01/03/2019 11h:19 CET | Actualisé 01/03/2019 11h:19 CET

Cahiers scolaires: La Tunisie dépose une nouvelle plainte contre le Maroc devant l'OMC

La bataille continue.

Teresa Recena / EyeEm via Getty Images

ÉCONOMIE - La Tunisie a déposé une nouvelle plainte contre le Maroc devant l’Organisation mondiale du commerce (OMC). Elle demande l’ouverture de consultations avec le Maroc dans le cadre d’un différend au sujet des droits antidumping définitifs imposés par le royaume sur les importations de cahiers scolaires en provenance de Tunisie, annonce l’OMC dans un communiqué.

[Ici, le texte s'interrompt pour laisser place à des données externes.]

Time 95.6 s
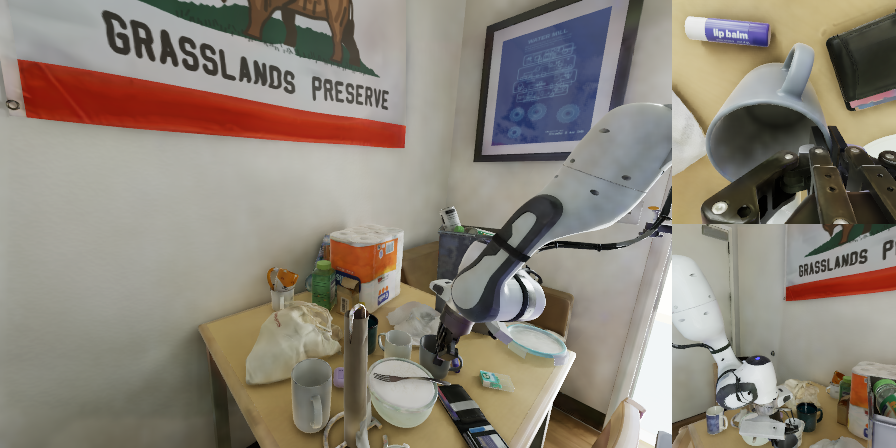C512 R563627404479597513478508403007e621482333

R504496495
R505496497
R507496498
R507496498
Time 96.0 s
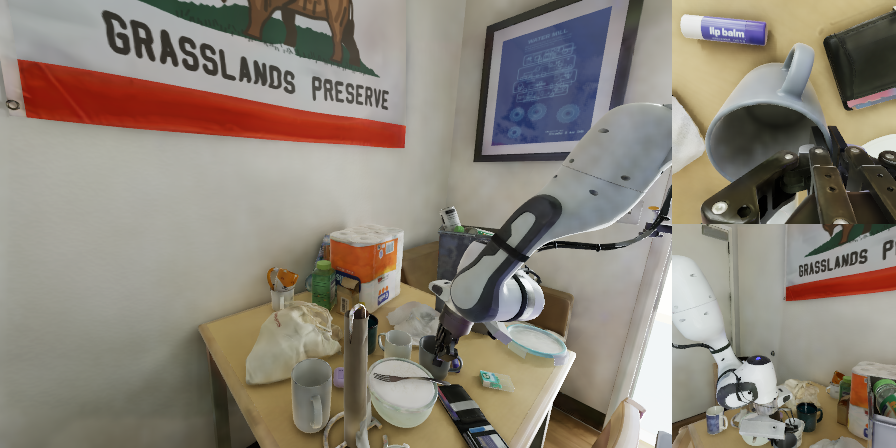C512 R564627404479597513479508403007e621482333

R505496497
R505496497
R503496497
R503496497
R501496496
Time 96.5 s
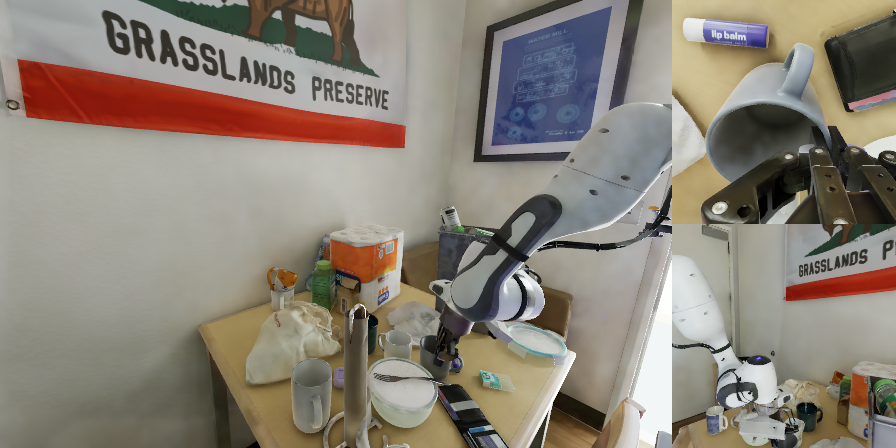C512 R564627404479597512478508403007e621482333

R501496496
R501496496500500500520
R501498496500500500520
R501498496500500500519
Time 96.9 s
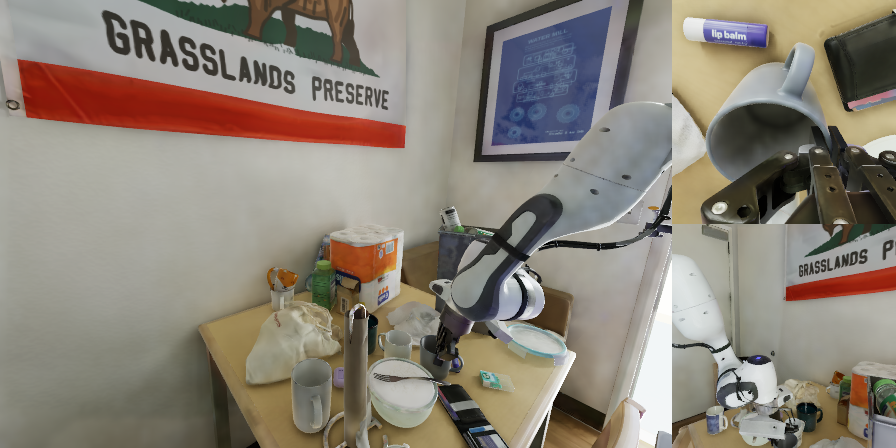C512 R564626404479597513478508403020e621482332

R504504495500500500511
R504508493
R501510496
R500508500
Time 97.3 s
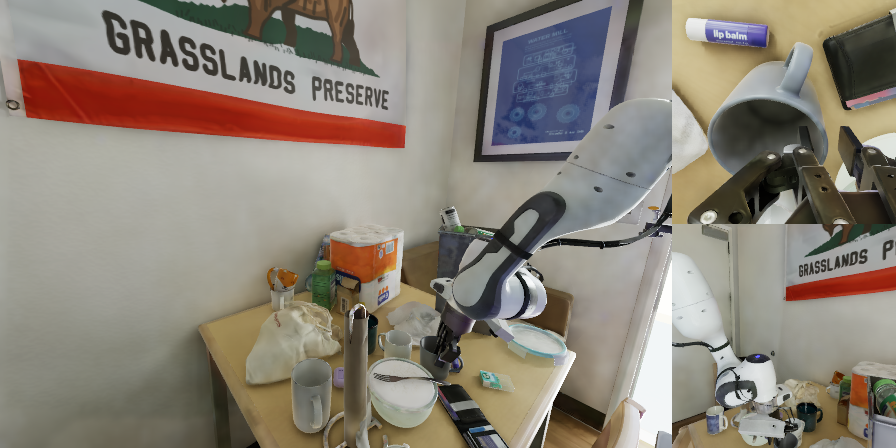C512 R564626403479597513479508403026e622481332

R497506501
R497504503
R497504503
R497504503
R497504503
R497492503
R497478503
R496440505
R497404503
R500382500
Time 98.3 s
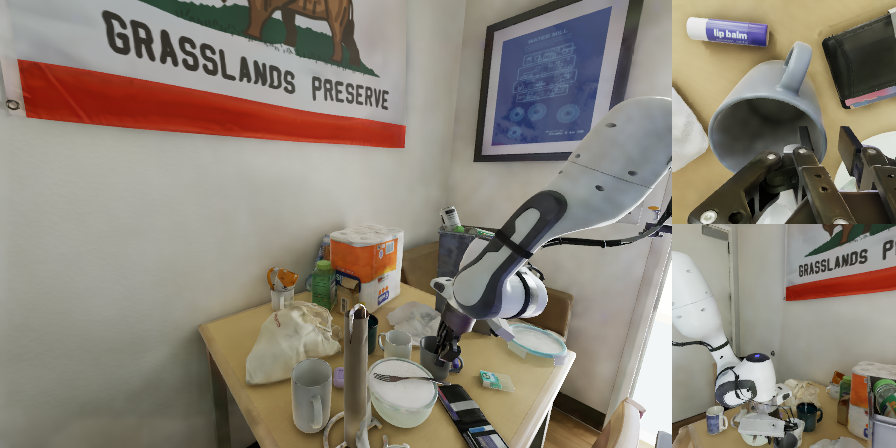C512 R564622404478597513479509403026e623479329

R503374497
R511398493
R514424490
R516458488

La demande a été distribuée aux membres de l’organisation le 27 février.

Selon la Tunisie, le Maroc “a agi de manière incompatible avec un certain nombre de dispositions de l’Accord antidumping de l’OMC et de l’Accord général sur les tarifs douaniers et le commerce (GATT) de 1994”, précise l’OMC.

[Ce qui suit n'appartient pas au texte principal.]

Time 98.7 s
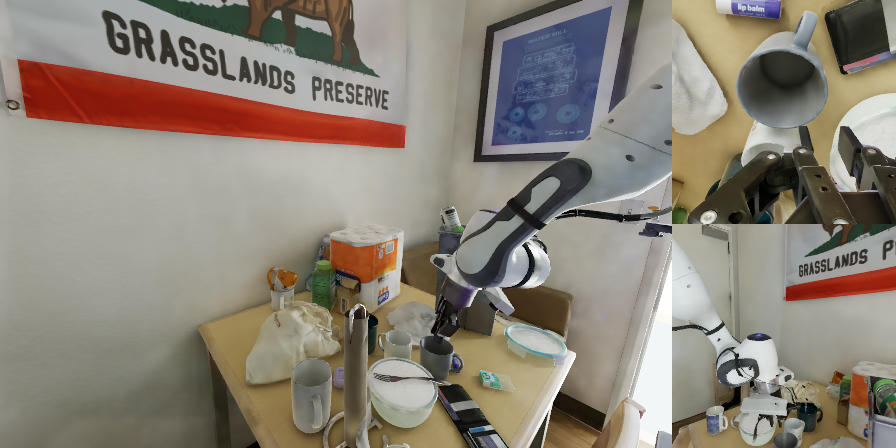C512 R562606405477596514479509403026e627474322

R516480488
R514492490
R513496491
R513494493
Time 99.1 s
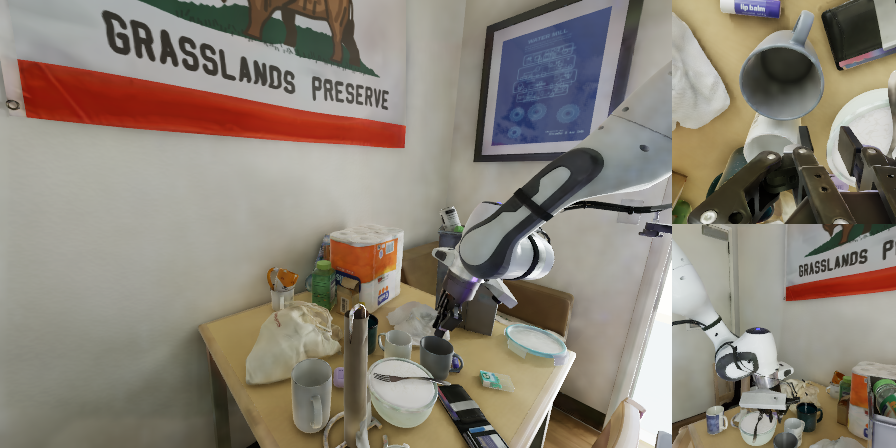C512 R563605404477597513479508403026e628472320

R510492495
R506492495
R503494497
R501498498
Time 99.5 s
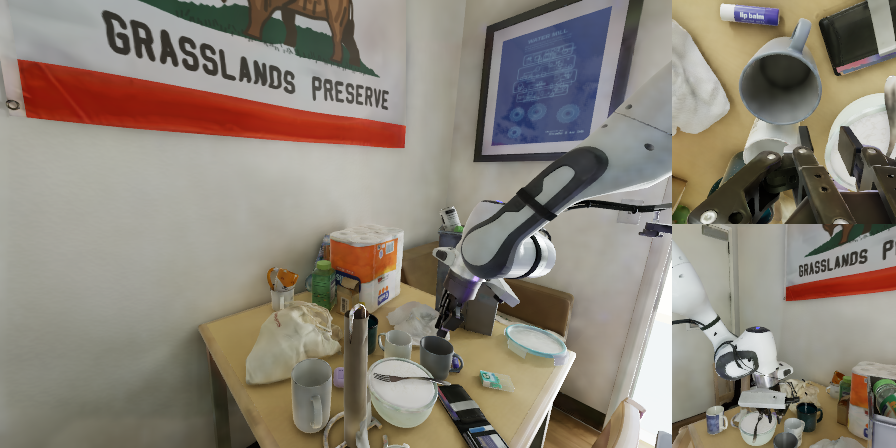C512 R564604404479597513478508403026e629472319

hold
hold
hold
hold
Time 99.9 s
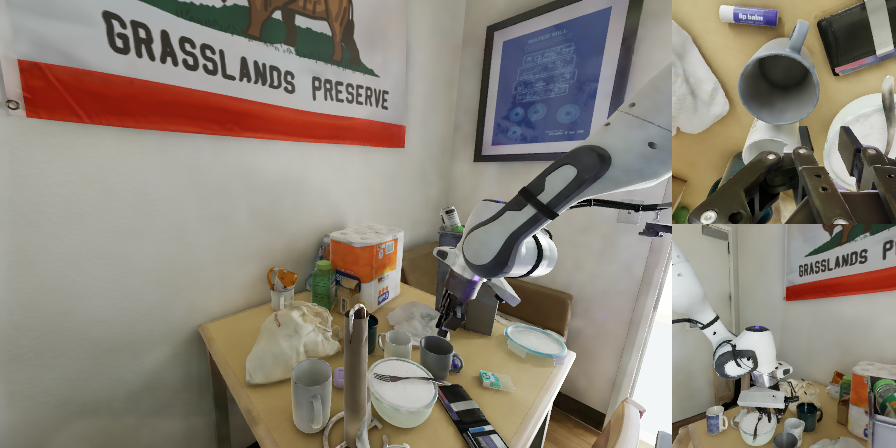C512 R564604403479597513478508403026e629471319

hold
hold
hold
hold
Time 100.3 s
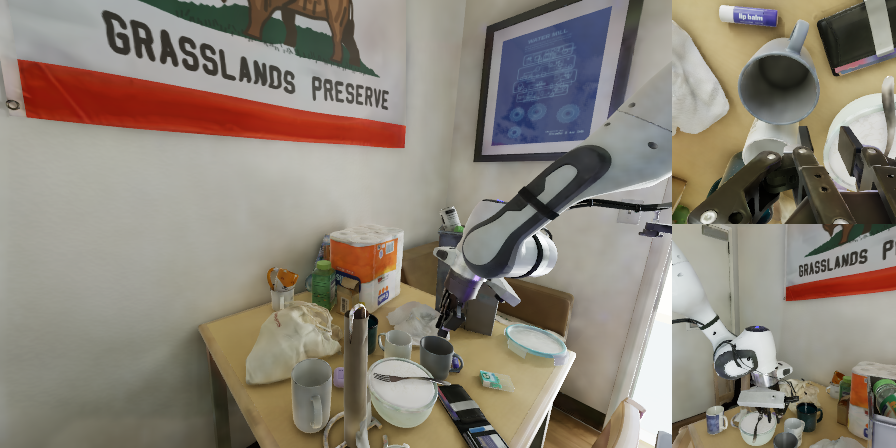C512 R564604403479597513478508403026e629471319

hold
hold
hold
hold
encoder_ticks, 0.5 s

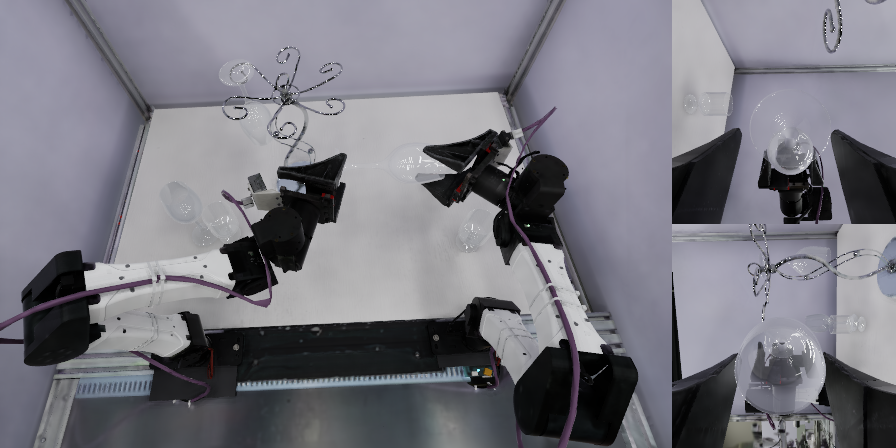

La Tunisie avait déposé en juillet dernier une plainte distincte devant l’OMC au sujet de la décision du Maroc d’imposer des droits douaniers préliminaires sur les cahiers scolaires.

Cette demande de consultations ouvre officiellement un différend au sein de l’OMC. Les consultations permettent aux parties de discuter de la question et de trouver une solution satisfaisante sans poursuivre la procédure, rappelle l’OMC. Au bout de 60 jours, si les consultations ne permettent pas de résoudre le différend, le plaignant peut demander une décision par un comité spécial.

Début janvier, le ministère de l’Économie et des finances et le ministère de l’industrie et du commerce ont décidé de maintenir les taux du droit antidumping sur les importations de cahiers en provenance de Tunisie, fixés en septembre 2018, rappelle Médias24.

Selon l’Association des fabricants de cahiers au Maroc (AFCM), cela visait notamment à répondre aux prix très bas appliqués par les exportateurs tunisiens de cahiers qui inonderaient le marché marocain. 

Une enquête antidumping avait été lancée au Maroc en mai 2017 suite à une plainte déposée par trois producteurs marocains, Mapaf, Med Paper et Promograph. De fortes taxes sur les cahiers tunisiens importés avaient ensuite été mises en place.